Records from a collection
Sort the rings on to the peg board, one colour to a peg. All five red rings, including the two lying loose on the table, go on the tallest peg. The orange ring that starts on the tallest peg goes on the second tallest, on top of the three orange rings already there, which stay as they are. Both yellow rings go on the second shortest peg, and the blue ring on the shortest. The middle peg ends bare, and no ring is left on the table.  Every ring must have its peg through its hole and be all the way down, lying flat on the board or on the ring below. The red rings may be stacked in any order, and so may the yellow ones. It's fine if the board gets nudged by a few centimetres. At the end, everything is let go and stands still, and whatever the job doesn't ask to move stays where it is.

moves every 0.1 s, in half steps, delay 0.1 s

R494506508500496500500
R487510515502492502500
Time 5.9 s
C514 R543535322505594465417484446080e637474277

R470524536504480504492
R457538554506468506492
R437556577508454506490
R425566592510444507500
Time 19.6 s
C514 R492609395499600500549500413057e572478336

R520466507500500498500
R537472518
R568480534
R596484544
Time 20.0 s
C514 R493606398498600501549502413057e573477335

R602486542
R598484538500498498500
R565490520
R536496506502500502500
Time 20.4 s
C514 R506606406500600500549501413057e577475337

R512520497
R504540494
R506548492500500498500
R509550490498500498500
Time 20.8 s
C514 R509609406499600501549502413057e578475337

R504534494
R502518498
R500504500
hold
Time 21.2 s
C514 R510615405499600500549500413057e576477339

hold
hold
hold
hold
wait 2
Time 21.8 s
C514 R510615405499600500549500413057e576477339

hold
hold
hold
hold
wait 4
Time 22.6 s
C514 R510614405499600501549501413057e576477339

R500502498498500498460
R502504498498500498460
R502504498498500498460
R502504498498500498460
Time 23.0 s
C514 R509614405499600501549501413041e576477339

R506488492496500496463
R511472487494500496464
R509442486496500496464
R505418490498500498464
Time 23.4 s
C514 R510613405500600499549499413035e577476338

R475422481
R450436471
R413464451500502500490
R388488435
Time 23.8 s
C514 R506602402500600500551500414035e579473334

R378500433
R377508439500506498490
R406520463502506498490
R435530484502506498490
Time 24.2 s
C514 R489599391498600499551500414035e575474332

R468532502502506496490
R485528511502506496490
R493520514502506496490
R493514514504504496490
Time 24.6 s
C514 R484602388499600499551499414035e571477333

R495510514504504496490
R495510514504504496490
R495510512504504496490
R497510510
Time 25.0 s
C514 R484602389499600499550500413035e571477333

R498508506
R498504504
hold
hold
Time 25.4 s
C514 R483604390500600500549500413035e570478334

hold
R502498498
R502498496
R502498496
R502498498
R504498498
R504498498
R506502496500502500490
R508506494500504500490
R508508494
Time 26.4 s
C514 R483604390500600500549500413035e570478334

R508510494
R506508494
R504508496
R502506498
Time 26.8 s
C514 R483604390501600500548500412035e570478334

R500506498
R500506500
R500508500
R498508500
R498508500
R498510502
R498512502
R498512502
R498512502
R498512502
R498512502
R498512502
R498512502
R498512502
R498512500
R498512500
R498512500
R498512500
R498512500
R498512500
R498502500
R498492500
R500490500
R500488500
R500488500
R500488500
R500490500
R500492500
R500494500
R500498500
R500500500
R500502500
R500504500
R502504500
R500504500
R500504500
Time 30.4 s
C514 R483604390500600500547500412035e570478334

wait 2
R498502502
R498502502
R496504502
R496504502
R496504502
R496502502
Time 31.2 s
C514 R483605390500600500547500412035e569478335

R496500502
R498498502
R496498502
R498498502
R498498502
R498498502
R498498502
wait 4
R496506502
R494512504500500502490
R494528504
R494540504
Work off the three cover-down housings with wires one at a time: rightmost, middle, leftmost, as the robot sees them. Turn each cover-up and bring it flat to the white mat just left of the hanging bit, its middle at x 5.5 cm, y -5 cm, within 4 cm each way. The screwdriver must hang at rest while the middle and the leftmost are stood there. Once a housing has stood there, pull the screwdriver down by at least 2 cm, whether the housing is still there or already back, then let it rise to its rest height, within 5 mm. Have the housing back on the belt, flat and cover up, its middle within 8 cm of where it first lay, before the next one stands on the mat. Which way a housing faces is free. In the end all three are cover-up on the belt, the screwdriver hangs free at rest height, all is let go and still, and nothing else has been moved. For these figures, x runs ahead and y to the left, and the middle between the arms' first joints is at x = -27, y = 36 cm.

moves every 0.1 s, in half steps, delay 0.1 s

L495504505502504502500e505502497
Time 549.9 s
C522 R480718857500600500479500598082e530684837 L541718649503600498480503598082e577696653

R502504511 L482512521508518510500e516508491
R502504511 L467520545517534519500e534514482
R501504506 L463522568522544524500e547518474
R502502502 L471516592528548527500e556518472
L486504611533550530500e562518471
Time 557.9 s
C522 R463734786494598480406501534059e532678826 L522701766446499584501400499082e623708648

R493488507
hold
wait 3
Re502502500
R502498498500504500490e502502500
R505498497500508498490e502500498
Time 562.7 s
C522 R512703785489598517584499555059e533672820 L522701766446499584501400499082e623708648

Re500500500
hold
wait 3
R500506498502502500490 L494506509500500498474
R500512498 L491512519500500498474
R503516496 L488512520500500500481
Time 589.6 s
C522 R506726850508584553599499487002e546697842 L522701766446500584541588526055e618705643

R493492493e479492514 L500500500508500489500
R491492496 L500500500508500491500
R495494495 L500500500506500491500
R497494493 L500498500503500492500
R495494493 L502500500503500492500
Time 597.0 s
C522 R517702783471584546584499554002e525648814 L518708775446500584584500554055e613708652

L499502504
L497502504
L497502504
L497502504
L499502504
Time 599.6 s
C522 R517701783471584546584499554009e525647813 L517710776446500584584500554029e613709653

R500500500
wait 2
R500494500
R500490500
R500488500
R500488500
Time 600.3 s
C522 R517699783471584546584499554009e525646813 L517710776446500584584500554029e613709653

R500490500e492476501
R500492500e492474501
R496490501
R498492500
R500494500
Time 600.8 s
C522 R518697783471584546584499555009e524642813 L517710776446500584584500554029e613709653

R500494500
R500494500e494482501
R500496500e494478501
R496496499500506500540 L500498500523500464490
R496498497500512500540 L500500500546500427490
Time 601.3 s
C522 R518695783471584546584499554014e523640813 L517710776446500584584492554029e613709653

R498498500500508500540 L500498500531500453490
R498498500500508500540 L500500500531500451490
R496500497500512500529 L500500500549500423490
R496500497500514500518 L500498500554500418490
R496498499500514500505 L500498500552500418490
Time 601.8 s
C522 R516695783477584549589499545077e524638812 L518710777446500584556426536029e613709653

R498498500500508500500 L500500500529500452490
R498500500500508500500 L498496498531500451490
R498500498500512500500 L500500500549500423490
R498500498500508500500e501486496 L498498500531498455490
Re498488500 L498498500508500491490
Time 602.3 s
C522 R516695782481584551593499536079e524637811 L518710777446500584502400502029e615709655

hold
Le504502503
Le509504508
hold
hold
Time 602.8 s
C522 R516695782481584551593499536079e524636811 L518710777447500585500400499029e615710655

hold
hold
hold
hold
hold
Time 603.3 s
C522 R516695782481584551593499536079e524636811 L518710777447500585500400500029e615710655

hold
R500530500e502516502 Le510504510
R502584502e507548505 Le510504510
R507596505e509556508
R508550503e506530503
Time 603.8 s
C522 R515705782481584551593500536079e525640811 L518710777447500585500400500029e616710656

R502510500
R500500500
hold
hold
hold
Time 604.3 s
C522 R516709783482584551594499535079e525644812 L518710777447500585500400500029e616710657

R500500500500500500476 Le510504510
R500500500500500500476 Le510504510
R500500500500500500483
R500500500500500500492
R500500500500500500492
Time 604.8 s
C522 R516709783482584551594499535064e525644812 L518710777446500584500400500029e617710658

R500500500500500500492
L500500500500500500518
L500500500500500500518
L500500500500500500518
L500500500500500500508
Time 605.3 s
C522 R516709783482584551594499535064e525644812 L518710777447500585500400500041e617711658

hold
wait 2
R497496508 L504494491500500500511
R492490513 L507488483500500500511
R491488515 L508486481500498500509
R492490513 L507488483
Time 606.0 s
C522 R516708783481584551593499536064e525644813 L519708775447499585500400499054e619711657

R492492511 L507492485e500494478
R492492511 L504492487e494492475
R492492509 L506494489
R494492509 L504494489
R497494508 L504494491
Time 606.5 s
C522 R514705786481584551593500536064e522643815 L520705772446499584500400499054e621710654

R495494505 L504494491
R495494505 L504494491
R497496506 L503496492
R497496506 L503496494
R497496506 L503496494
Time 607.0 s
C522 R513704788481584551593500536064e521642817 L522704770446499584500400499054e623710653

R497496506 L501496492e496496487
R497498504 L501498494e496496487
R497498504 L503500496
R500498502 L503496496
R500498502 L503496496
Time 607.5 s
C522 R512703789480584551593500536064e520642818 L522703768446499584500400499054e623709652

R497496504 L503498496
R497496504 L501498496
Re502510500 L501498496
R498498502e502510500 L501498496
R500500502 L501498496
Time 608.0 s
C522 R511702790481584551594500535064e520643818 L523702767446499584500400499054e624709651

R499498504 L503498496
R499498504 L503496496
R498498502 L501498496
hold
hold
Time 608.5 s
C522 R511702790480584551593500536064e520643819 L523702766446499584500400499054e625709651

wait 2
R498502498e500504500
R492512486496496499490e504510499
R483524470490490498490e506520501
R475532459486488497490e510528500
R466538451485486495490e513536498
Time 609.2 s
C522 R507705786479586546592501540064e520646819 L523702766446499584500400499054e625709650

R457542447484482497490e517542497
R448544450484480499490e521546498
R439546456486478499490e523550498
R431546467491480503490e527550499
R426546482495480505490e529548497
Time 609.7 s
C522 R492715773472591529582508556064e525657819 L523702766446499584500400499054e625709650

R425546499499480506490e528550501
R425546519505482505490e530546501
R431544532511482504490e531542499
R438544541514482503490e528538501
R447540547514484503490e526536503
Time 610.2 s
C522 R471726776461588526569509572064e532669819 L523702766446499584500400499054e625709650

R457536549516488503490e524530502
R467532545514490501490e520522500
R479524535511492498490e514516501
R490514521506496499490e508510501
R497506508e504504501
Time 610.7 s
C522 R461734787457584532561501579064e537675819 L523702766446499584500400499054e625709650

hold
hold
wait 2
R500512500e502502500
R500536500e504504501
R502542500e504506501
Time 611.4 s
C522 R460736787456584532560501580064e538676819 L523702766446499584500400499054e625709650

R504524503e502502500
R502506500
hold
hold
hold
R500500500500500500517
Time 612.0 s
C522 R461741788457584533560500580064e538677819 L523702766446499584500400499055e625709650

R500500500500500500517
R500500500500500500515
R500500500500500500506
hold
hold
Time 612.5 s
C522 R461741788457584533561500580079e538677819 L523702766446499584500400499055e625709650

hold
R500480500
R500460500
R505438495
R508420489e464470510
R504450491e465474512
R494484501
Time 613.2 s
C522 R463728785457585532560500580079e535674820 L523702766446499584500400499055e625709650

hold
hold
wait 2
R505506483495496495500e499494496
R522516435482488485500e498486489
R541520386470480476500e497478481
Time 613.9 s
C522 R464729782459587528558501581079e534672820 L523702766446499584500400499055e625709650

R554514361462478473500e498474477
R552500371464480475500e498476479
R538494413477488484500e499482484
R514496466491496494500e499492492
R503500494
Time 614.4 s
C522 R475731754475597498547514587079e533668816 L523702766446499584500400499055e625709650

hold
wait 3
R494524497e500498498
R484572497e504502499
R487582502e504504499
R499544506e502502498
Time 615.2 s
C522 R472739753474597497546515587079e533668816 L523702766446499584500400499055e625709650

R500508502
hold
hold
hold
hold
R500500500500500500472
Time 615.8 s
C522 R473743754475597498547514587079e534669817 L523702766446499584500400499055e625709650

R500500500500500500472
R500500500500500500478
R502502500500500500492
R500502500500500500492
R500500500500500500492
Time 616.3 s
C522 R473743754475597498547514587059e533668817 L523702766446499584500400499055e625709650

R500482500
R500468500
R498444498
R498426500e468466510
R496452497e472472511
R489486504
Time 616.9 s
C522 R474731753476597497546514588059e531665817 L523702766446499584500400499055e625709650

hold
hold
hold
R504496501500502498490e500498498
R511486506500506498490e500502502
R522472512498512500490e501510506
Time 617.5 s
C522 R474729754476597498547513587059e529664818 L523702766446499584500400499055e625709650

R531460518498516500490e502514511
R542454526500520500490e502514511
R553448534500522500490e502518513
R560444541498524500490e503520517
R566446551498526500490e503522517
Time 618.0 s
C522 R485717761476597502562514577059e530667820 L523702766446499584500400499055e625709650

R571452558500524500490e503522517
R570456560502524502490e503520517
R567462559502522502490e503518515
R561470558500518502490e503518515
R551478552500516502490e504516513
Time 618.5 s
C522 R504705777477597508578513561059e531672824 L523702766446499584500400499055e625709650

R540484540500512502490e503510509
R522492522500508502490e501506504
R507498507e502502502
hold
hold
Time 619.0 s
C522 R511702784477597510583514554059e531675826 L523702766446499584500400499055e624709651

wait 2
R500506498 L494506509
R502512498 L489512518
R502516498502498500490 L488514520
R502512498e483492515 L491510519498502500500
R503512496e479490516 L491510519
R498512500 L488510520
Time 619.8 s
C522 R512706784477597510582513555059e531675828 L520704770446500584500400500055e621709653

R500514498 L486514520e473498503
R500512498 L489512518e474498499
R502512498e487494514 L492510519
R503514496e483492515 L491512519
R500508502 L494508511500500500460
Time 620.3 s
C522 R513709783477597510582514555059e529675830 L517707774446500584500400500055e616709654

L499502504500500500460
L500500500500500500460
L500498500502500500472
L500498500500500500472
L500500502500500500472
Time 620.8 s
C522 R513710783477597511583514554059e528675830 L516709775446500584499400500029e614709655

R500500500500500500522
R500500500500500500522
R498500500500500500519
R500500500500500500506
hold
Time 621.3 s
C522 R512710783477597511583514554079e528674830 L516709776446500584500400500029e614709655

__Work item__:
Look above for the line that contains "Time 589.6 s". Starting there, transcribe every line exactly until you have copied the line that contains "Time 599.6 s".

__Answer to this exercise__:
Time 589.6 s
C522 R506726850508584553599499487002e546697842 L522701766446500584541588526055e618705643

R493492493e479492514 L500500500508500489500
R491492496 L500500500508500491500
R495494495 L500500500506500491500
R497494493 L500498500503500492500
R495494493 L502500500503500492500
Time 597.0 s
C522 R517702783471584546584499554002e525648814 L518708775446500584584500554055e613708652

L499502504
L497502504
L497502504
L497502504
L499502504
Time 599.6 s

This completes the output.